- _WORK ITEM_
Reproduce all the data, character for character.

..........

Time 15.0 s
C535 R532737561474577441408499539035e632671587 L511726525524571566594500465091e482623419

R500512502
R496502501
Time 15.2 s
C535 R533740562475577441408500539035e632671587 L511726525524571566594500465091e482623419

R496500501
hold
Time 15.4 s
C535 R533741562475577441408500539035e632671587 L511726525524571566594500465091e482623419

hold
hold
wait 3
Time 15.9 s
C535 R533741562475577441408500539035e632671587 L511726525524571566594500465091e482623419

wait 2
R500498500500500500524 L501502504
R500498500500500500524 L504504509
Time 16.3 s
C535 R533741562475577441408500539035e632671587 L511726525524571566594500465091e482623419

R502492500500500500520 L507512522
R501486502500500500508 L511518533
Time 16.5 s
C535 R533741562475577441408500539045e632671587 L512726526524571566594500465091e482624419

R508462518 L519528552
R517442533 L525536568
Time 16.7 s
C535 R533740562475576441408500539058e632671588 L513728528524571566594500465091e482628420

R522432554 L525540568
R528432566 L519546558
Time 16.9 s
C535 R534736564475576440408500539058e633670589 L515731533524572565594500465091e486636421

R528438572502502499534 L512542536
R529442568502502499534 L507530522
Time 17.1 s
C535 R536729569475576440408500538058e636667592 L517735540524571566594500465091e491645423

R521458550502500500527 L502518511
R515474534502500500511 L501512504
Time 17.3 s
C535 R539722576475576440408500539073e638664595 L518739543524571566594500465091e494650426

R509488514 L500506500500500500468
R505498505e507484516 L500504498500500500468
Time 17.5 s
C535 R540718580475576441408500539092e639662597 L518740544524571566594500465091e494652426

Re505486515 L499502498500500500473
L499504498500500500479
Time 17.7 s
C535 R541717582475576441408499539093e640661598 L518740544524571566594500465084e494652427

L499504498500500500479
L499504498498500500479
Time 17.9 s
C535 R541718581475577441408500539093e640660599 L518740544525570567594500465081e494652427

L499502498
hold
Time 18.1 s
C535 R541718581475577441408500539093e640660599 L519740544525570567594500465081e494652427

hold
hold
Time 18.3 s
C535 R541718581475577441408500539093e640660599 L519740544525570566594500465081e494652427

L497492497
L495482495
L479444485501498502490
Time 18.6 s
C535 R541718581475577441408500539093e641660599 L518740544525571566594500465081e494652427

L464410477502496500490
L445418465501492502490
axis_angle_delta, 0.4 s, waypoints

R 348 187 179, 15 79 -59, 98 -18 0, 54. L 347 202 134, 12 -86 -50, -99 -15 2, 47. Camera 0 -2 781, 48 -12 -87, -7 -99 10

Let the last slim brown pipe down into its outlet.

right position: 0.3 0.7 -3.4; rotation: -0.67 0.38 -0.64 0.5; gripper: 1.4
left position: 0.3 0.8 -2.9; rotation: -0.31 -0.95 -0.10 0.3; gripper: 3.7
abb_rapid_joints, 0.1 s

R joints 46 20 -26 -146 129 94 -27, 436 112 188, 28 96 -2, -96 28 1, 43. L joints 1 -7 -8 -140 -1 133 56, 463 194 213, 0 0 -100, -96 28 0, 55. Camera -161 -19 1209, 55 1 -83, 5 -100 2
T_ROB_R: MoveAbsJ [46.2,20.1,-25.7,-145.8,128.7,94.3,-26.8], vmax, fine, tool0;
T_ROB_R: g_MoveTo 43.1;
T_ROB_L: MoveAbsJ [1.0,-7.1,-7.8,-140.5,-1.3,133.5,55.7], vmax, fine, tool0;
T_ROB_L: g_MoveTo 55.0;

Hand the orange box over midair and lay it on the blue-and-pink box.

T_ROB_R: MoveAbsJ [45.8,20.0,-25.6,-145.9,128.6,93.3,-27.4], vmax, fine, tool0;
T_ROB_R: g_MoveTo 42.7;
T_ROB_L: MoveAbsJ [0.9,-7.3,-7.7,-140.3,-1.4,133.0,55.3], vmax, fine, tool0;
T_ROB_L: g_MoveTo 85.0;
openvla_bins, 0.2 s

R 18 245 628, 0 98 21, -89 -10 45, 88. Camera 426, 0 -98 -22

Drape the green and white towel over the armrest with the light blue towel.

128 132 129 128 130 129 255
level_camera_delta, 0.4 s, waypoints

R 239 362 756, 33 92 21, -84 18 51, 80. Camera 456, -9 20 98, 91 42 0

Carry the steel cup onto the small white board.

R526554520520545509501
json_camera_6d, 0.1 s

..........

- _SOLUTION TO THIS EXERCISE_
Time 15.0 s
C535 R532737561474577441408499539035e632671587 L511726525524571566594500465091e482623419

R500512502
R496502501
Time 15.2 s
C535 R533740562475577441408500539035e632671587 L511726525524571566594500465091e482623419

R496500501
hold
Time 15.4 s
C535 R533741562475577441408500539035e632671587 L511726525524571566594500465091e482623419

hold
hold
wait 3
Time 15.9 s
C535 R533741562475577441408500539035e632671587 L511726525524571566594500465091e482623419

wait 2
R500498500500500500524 L501502504
R500498500500500500524 L504504509
Time 16.3 s
C535 R533741562475577441408500539035e632671587 L511726525524571566594500465091e482623419

R502492500500500500520 L507512522
R501486502500500500508 L511518533
Time 16.5 s
C535 R533741562475577441408500539045e632671587 L512726526524571566594500465091e482624419

R508462518 L519528552
R517442533 L525536568
Time 16.7 s
C535 R533740562475576441408500539058e632671588 L513728528524571566594500465091e482628420

R522432554 L525540568
R528432566 L519546558
Time 16.9 s
C535 R534736564475576440408500539058e633670589 L515731533524572565594500465091e486636421

R528438572502502499534 L512542536
R529442568502502499534 L507530522
Time 17.1 s
C535 R536729569475576440408500538058e636667592 L517735540524571566594500465091e491645423

R521458550502500500527 L502518511
R515474534502500500511 L501512504
Time 17.3 s
C535 R539722576475576440408500539073e638664595 L518739543524571566594500465091e494650426

R509488514 L500506500500500500468
R505498505e507484516 L500504498500500500468
Time 17.5 s
C535 R540718580475576441408500539092e639662597 L518740544524571566594500465091e494652426

Re505486515 L499502498500500500473
L499504498500500500479
Time 17.7 s
C535 R541717582475576441408499539093e640661598 L518740544524571566594500465084e494652427

L499504498500500500479
L499504498498500500479
Time 17.9 s
C535 R541718581475577441408500539093e640660599 L518740544525570567594500465081e494652427

L499502498
hold
Time 18.1 s
C535 R541718581475577441408500539093e640660599 L519740544525570567594500465081e494652427

hold
hold
Time 18.3 s
C535 R541718581475577441408500539093e640660599 L519740544525570566594500465081e494652427

L497492497
L495482495
L479444485501498502490
Time 18.6 s
C535 R541718581475577441408500539093e641660599 L518740544525571566594500465081e494652427

L464410477502496500490
L445418465501492502490
axis_angle_delta, 0.4 s, waypoints

R 348 187 179, 15 79 -59, 98 -18 0, 54. L 347 202 134, 12 -86 -50, -99 -15 2, 47. Camera 0 -2 781, 48 -12 -87, -7 -99 10

Let the last slim brown pipe down into its outlet.

right position: 0.3 0.7 -3.4; rotation: -0.67 0.38 -0.64 0.5; gripper: 1.4
left position: 0.3 0.8 -2.9; rotation: -0.31 -0.95 -0.10 0.3; gripper: 3.7
abb_rapid_joints, 0.1 s

R joints 46 20 -26 -146 129 94 -27, 436 112 188, 28 96 -2, -96 28 1, 43. L joints 1 -7 -8 -140 -1 133 56, 463 194 213, 0 0 -100, -96 28 0, 55. Camera -161 -19 1209, 55 1 -83, 5 -100 2
T_ROB_R: MoveAbsJ [46.2,20.1,-25.7,-145.8,128.7,94.3,-26.8], vmax, fine, tool0;
T_ROB_R: g_MoveTo 43.1;
T_ROB_L: MoveAbsJ [1.0,-7.1,-7.8,-140.5,-1.3,133.5,55.7], vmax, fine, tool0;
T_ROB_L: g_MoveTo 55.0;

Hand the orange box over midair and lay it on the blue-and-pink box.

T_ROB_R: MoveAbsJ [45.8,20.0,-25.6,-145.9,128.6,93.3,-27.4], vmax, fine, tool0;
T_ROB_R: g_MoveTo 42.7;
T_ROB_L: MoveAbsJ [0.9,-7.3,-7.7,-140.3,-1.4,133.0,55.3], vmax, fine, tool0;
T_ROB_L: g_MoveTo 85.0;
openvla_bins, 0.2 s

R 18 245 628, 0 98 21, -89 -10 45, 88. Camera 426, 0 -98 -22

Drape the green and white towel over the armrest with the light blue towel.

128 132 129 128 130 129 255
level_camera_delta, 0.4 s, waypoints

R 239 362 756, 33 92 21, -84 18 51, 80. Camera 456, -9 20 98, 91 42 0

Carry the steel cup onto the small white board.

R526554520520545509501
json_camera_6d, 0.1 s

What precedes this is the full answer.